These newer cost models are not a single fixed cost model and are instead attached to architecture revisions. For instance, we may over time add different cost models for Armv8-a which is different from Armv8.1-a. In other words, each -march can now have its own cost model based on what we think the types of CPUs are that would be using them.

Today we have added two new generic models, generic-armv8-a and generic-armv9-a. These are enabled by default and are selected based on the current -march setting. that is, using -march=armv8-a would use the new generic-armv8-a model and using -march=armv9-a uses generic-armv9-a. These models differ in the width of the micro-architecture on which they are expected to be used on and in codegen strategy for SVE.

Better ABDL recognition

GCC 14 added better support for the AArch64 Absolute Difference instruction and adds support for the Absolute Difference Long instruction.

Concretely for:

void
f (unsigned short *a, unsigned char *b, unsigned int *restrict out)
{
  for (int i = 0; i < 1024; i++)
    out[i] = __builtin_abs (a[i] - b[i]);
}

We used to generate prior to GCC 14:

.L2:
    ldr    q2, [x1], 16
    ldp    q1, q0, [x0]
    add    x0, x0, 32
    uxtl   v3.8h, v2.8b
    uxtl2  v2.8h, v2.16b
    usubl  v4.4s, v1.4h, v3.4h
    usubl2 v1.4s, v1.8h, v3.8h
    usubl  v3.4s, v0.4h, v2.4h
    usubl2 v0.4s, v0.8h, v2.8h
    abs    v4.4s, v4.4s
    abs    v1.4s, v1...

And now in GCC-14:

.L2:
    ldr    q28, [x1], 16
    add    x2, x2, 64
    ldp    q0, q29, [x0], 32
    zip1   v27.16b, v28.16b, v31.16b
    zip2   v28.16b, v28.16b, v31.16b
    uabdl  v26.4s, v0.4h, v27.4h
    uabdl  v30.4s, v29.4h, v28.4h
    uabdl2 v27.4s, v0.8h, v27.8h
    uabdl2 v28.4s, v29.8h, v28...

FEAT decoupled from architecture

In versions of GCC prior to 14 we used to enforce that architecture extensions be paired with the architecture that introduced them.

As an example, for one to use the dotproduct intrinsics introduced in Armv8.2-a or higher where you would have been obligated to use -march=armv8.2-a+dotprod. The downside of such approach is that as the number of extensions grew it became harder and harder for users to keep track of which extension belongs to which architecture.

Additionally, it has the downside of forcing you to accept every new mandatory extension for the architecture as well instead of just the one you as the user wanted.

Should you not do this the error message was not particularly informative:

error: inlining failed in call to 'always_inline' 'uint32x4_t vdotq_u32(uint32x4_t, uint8x16_t, uint8x16_t)': target specific option mismatch

Starting GCC 14, we no longer tie architectures to extensions and allow you to use any extension at the architecture revision you currently are at.

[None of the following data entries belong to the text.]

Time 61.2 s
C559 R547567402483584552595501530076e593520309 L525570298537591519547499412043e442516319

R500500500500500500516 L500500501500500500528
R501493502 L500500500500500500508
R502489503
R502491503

This means you can now use for example, -march=armv8-a+dotprod.

For this to work correctly we will retro-actively introduce new command line names for features that previously had none because they were mandatory at the architecture that introduced them. One such feature is the Armv8.3-a Complex Number instructions. Some of this work has been deferred to GCC-15.

Function multi versioning

Often it would be handy to be able to write code that takes advantage of newer architecture features while still being compatible with older architectures, in effect creating a “fat” binary. GCC already does so automatically for atomics using the outline-atomics implementation, which is on by default but so far it hasn’t been possible for users do to the same without significant work.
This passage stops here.